When Meanings Meet: Investigating the Emergence and Quality of Shared Concept Spaces during Multilingual Language Model Training
Abstract
AbstractTraining Large Language Models (LLMs) with high multilingual coverage is becoming increasingly important — especially when monolingual resources are scarce. Recent studies have found that LLMs process multilingual inputs in shared concept spaces, thought to support generalization and cross-lingual transfer. However, these prior studies often do not use causal methods, lack deeper error analysis or focus on the final model only, leaving open how these spaces emerge *during training*. We investigate the development of language-agnostic concept spaces during pretraining of EuroLLM through the causal interpretability method of activation patching. We isolate cross-lingual concept representations, then inject them into a translation prompt to investigate how consistently translations can be altered, independently of the language.

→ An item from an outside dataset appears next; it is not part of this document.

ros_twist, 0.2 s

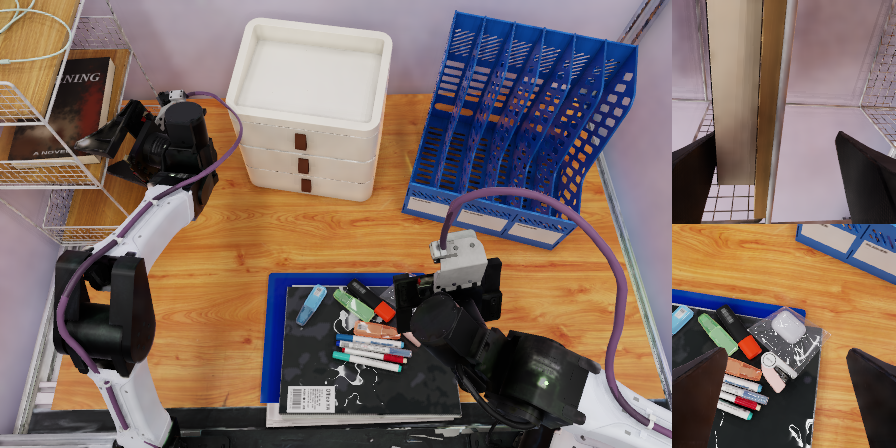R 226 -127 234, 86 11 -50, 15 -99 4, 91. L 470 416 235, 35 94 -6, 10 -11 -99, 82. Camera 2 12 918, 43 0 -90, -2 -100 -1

We find that *shared concept spaces emerge early and continue to refine*, but that *alignment with them is language-dependent*. Furthermore, in contrast to prior work, our fine-grained manual analysis reveals that some apparent gains in translation quality reflect shifts in behavior — like selecting senses for polysemous words or translating instead of copying cross-lingual homographs — rather than improved translation ability. Our findings offer new insight into the training dynamics of cross-lingual alignment and the conditions under which causal interpretability methods offer meaningful insights in multilingual contexts.